Jeannine Moréni« Lorsque les clients qui venaient manger aux Echevins me disaient qu’ils faisaient un régime, je leur répondais toujours : – Vous faites le régime avant et après votre repas chez moi !' ». Tout en feuilletant le livre d’or des Echevins, si la nostalgie point à la lecture des dédicaces de Marcello Mastroianni, Bertrand Blier, Alexandre Jardin, Victoria Abril ou Gérard Jugnot, la tristesse n’est pas de mise : « Il y a aussi eu Pierre Dac, Jacques Weber, Emir Kusturica, Jacques Audiard et… le prince Edward d’Angleterre, regarde, il a signé là » dit-elle en tapotant la page immaculée. Racontant que Francis-le-Belge « était un Monsieur toujours très élégant mais il a toujours refusé de signer le livre d’or », Jeannine assure que chez elle, « le personnel était bien nourri. C’étaient mes petits et une fois qu’ils avaient eu le CAP, je ne les lâchais que si on leur avait trouvé une bonne maison ». Ils arrivaient à 15 ans ; un jour, un orphelin de 9 ans a même atterri aux Echevins.
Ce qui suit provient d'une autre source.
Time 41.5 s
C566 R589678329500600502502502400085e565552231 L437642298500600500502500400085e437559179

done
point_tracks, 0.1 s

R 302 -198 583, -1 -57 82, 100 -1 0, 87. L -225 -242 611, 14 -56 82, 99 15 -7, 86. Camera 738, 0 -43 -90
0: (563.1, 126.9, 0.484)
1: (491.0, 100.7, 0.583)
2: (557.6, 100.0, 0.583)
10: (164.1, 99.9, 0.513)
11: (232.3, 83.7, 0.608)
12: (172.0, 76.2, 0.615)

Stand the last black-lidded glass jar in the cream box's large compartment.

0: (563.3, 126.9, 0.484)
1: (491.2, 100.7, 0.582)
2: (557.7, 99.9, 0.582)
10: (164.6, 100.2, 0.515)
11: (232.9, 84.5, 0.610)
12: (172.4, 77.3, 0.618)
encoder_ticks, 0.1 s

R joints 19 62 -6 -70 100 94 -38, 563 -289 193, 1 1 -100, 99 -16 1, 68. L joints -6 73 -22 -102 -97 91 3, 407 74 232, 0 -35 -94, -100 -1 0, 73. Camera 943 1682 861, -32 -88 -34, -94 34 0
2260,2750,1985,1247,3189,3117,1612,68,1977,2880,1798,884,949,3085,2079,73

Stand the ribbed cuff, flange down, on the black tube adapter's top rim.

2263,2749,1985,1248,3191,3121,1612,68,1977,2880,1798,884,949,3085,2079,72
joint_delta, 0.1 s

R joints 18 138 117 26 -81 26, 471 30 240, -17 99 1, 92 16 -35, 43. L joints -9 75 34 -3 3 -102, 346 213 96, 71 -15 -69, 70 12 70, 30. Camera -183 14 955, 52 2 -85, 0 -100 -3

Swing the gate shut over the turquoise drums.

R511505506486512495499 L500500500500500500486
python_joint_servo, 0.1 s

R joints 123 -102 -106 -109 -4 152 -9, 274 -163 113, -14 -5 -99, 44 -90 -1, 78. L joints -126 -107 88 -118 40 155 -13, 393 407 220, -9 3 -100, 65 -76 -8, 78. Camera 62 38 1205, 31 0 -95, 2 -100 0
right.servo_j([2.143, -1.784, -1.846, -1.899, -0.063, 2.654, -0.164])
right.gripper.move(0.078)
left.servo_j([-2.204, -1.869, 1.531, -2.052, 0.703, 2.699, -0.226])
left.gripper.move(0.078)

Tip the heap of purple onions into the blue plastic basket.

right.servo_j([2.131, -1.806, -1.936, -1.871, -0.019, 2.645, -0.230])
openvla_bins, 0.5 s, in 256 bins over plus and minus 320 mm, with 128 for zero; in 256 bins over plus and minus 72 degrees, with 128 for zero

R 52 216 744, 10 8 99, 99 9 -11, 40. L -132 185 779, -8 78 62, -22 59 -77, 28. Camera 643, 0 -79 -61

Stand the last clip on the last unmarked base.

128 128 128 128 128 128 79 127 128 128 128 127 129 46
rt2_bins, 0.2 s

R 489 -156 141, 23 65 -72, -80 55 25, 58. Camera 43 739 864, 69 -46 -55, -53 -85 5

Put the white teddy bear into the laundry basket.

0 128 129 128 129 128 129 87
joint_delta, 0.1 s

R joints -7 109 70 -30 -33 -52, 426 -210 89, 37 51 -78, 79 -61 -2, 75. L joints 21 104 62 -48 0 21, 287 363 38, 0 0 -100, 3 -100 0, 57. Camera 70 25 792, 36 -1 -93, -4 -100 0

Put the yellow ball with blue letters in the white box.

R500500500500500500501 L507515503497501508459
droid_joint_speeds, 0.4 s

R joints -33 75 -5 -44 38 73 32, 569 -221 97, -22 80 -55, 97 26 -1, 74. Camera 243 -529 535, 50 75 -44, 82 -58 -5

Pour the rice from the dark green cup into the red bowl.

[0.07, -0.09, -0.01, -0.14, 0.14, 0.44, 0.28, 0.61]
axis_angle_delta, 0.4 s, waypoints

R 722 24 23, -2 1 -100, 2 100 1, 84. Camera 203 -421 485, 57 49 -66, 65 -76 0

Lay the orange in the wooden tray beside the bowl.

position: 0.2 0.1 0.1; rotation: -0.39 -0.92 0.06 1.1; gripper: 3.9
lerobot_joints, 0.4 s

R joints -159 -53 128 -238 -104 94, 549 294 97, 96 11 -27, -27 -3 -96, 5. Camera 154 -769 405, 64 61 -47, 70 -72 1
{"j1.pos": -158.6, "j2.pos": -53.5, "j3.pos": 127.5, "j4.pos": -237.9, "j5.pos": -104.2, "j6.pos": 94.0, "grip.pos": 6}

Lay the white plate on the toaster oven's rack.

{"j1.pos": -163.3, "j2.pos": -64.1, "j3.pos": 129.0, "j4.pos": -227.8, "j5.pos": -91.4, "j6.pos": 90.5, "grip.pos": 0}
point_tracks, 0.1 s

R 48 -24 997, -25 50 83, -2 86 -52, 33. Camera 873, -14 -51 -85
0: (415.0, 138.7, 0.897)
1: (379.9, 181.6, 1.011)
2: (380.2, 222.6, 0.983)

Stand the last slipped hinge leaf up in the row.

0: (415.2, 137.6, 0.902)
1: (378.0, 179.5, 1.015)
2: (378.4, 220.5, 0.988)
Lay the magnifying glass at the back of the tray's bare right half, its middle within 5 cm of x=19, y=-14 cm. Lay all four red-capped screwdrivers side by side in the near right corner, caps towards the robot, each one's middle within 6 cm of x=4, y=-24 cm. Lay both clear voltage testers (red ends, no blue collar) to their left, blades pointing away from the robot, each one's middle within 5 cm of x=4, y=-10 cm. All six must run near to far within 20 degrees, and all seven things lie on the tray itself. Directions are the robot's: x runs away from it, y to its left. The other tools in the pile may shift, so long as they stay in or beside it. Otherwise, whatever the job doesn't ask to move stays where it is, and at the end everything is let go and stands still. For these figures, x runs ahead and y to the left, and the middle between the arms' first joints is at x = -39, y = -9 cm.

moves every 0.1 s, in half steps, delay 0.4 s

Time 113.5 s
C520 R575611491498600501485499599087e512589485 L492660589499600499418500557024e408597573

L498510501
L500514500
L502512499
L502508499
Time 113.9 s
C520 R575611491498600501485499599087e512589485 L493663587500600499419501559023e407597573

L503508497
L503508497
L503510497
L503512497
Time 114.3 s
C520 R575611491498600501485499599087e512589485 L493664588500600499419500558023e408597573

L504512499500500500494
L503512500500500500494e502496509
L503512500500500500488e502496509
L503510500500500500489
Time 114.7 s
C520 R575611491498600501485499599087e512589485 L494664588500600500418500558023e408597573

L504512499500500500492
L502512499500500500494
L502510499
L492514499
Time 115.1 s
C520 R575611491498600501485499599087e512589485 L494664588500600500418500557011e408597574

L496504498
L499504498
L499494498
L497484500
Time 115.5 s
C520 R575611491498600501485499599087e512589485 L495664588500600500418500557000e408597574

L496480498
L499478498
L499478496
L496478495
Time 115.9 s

Au gré du repas, les noms défilent : les frères Minguella, Zanaboni, Galligani, René Alloin, Georges Bataille, Jean-Paul Passédat et la voisine « d’en face », Suzanne Quaglia. « Il y avait aussi les soeurs Laffitte et les Arcenaulx… Ça c’est un lieu » souffle Jeannine presqu’admirative. Quant à la cuisine d’aujourd’hui, si elle est fière de voir la ville progresser et gagner en notoriété, Jeannine Moréni confie son agacement face aux recettes déstructurées ou revisitées : « Qu’on commence déjà par bien faire une recette, ce sera déjà pas mal » dit-elle. La bouillabaisse, les pieds-paquets… on venait de loin pour goûter et commenter avec Jacky l’une des cent bouteilles de whisky dont le patron était un grand amateur. « On connaissait chacun de nos clients mais aujourd’hui, les rangs s’éclaircissent autour de moi », susurre Jeannine. Et puis le samedi 19 mars 2005 est arrivé. Jeannine et Jacky, dans les dernières semaines précédant leur départ des Echevins, ont invité amis et clients. Les dernières Demoiselles, spécialité de volaille du Sud-Ouest qu’elle était la seule à cuisiner, ont été servies et les Moréni ont « tiré le rideau ». Jeannine a conservé son livre d’or, des coupures de presse, des photos et des cartes sur lesquelles les intitulés de plats donnent à rêver. A la seule différence de la monnaie, on parlait en francs à l’époque, rien n’a changé : on mange encore des cassoulets au confit de canard et saucisse toulousaine et des pavés de saumon rôtis à la peau sauce légère au poivre vert mais des assiettes comme celles de Jeannine, il n’y en a plus.